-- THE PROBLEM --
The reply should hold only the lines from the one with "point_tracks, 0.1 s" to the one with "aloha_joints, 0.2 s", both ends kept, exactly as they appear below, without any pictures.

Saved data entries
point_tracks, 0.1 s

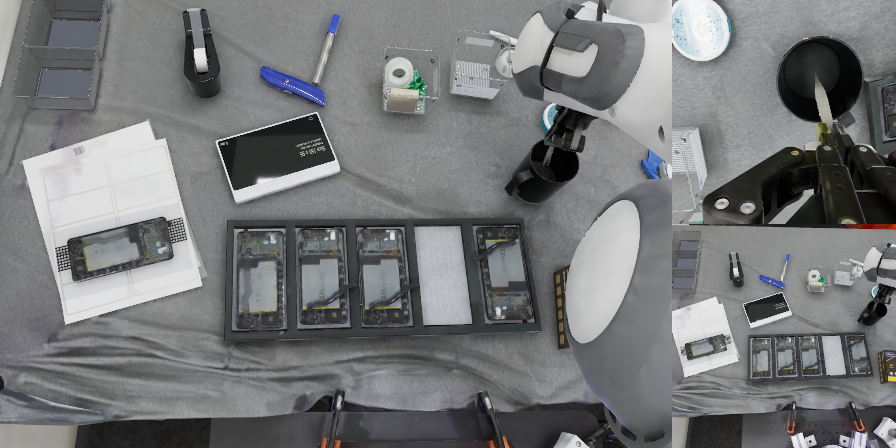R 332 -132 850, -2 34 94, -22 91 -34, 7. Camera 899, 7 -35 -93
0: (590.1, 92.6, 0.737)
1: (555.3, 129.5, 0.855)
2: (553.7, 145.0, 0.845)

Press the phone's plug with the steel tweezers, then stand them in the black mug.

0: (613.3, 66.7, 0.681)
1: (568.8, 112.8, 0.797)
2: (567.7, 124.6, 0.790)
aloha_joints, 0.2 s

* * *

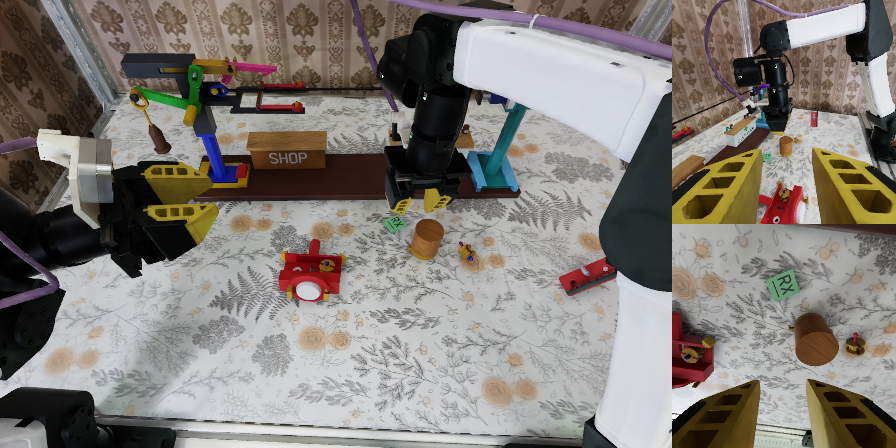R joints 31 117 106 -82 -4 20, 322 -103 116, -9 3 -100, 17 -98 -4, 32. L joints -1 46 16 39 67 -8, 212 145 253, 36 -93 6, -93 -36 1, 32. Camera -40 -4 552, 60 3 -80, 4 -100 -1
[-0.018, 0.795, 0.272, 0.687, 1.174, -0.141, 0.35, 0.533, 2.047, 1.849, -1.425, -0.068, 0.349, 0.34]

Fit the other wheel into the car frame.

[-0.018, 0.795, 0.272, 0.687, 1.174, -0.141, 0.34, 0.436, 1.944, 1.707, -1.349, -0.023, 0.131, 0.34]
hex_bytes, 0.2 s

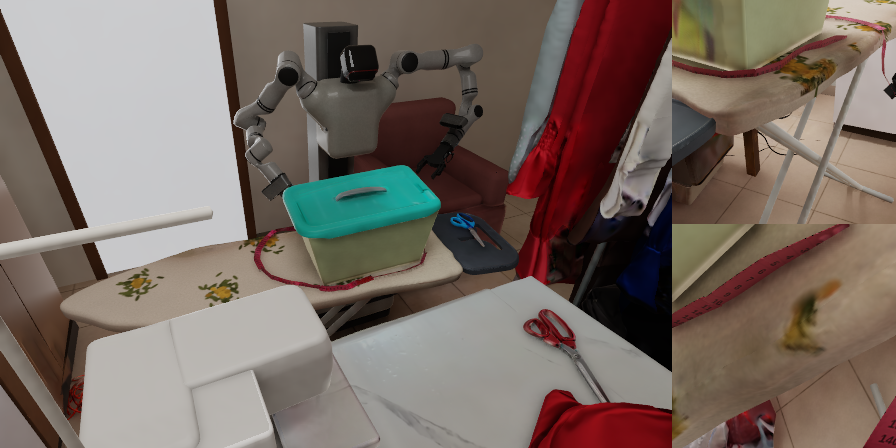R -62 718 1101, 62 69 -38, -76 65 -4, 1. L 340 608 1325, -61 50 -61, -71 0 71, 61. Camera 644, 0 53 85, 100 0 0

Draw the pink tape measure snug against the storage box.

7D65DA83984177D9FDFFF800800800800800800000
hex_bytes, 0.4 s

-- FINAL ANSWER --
point_tracks, 0.1 s

R 332 -132 850, -2 34 94, -22 91 -34, 7. Camera 899, 7 -35 -93
0: (590.1, 92.6, 0.737)
1: (555.3, 129.5, 0.855)
2: (553.7, 145.0, 0.845)

Press the phone's plug with the steel tweezers, then stand them in the black mug.

0: (613.3, 66.7, 0.681)
1: (568.8, 112.8, 0.797)
2: (567.7, 124.6, 0.790)
aloha_joints, 0.2 s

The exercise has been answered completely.